Да, вот про это самое КГБ. Меня туда тоже как–то вызывали. Только поступил на работу в редакцию, так они к себе на беседу и пригласили. — Как работа? Как сотрудники? О чём говорят? Что читают? А, скажите, никто не предлагал вам почитать, к примеру, Некрасова? _ Да, говорю, — Ефросинья Ефремовна. Они оживились: — Кто такая? — в редакции у вас, кажется, не числится. — Правильно, — говорю. — Ефросинья Ефремовна мне литературу в восьмом классе преподавала.
В то время я и правда, не знал того Некрасова, который причинял этим аккуратным вежливым ребятам зубную боль. И они мне поверили. Погрустнели. Больше к себе не вызывали.
У Машковича я научился покупать в магазине хорошие книжки. Оказывается, это очень просто: нужно полистать страницы, наугад прочитать два–три абзаца. Хорошего писателя видно сразу. И плохого тоже.

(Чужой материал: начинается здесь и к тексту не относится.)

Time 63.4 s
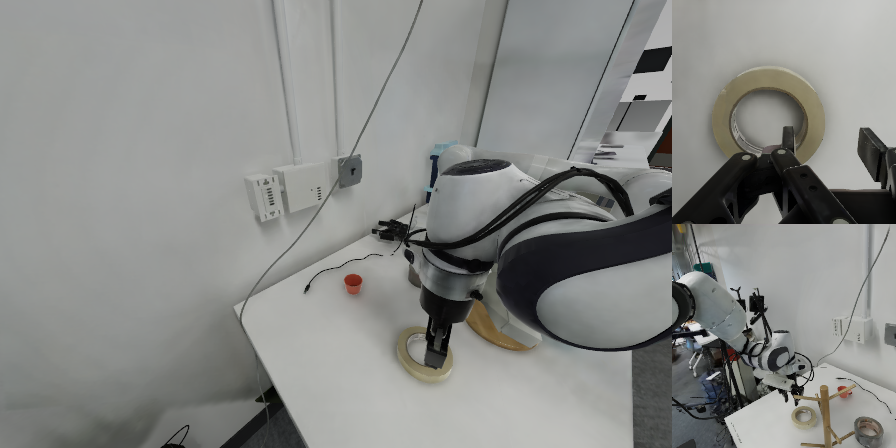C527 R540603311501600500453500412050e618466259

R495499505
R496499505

В учебниках литературы не встретить фамилии Энн Ветемаа. Его завезли в наш магазин экземпляров триста. Где–то по десятку — дарить друзьям — разобрали мы с Машковичем.

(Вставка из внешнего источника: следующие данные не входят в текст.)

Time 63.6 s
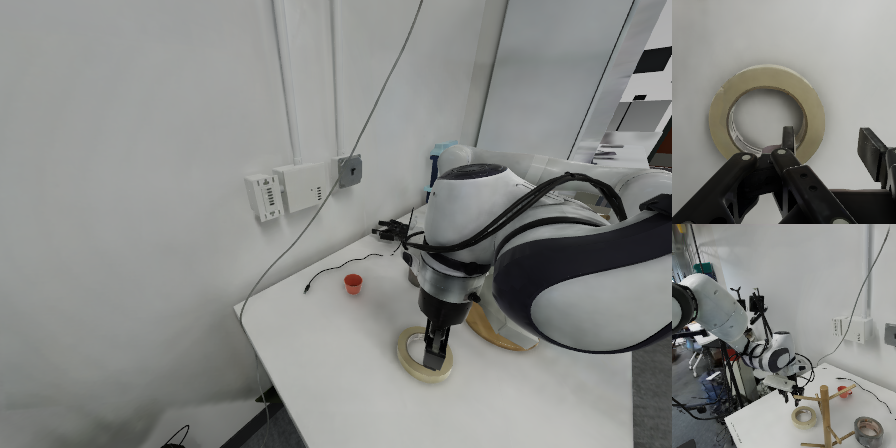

«27‑го числа наступил коммунизм. Все сразу пошли в магазины и набрали себе товаров по потребностям». — Валентину нравились такие мои рассказы. Я радостно ему притаскивал свежие, ещё с непросохшей пастой, опусы, читал, и Машкович всегда находил несколько слов, чтобы мне хотелось писать дальше. Когда он с семьёй переехал от нас на две тысячи километров южнее, в Талды — Курган, играть в областном театре героев–любовников, я однажды и там его настиг со своими писульками.
Вот сейчас — годы прошли, и я думаю — может, это от меня бегал по стране, прятался деликатный Машкович? Хотя… Вот сегодня же пришёл, не побоялся. А у меня, к случаю, и рассказик свеженький припасён…

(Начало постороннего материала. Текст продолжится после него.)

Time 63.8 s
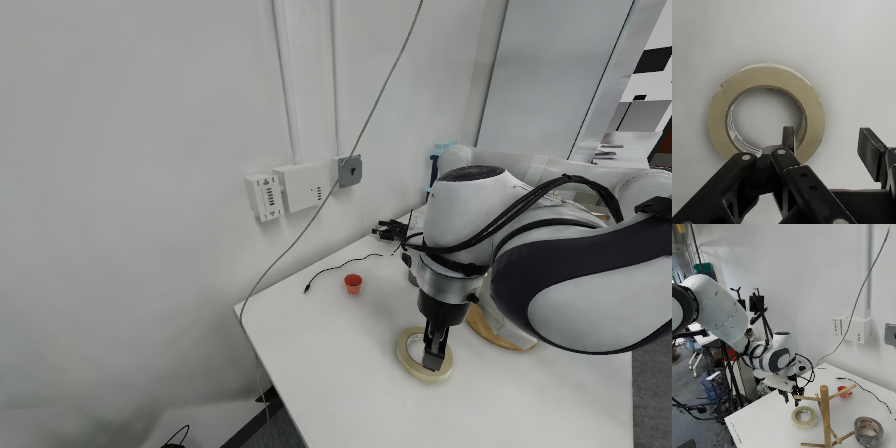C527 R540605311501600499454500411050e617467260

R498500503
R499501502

Так… А вон там, за столом под синенькой скатертью, сидит Леночка Акчурина. Да, чья же ещё. Вот уж не ожидал. Её сейчас, однако, нужно Еленой Валерьевной величать — большим человеком стала. Каким же ветром сюда, куда Макар телят не гонял, занесло Вас, сударыня? То, что мы с Вами когда–то в одной песочнице играли, ещё не повод, чтобы тащиться в такую даль. Не иначе — нужно чего. Свиней у меня уже нет — всех порезал, бычка Педрито для себя держим. Ну, уж, заинтриговали Вы меня, Елена Валерьевна.
А рюмочка у меня уже опять полная. Наклюкаюсь я тут, однако, и свалюсь под стол. И никто этого и не заметит.
А там кто? Да это же Лёва Кричевский! Сколько лет, сколько зим! Приехал. Нашёл время. Забыл обиду. Или не забыл, но простил. Такое вообще не забывается.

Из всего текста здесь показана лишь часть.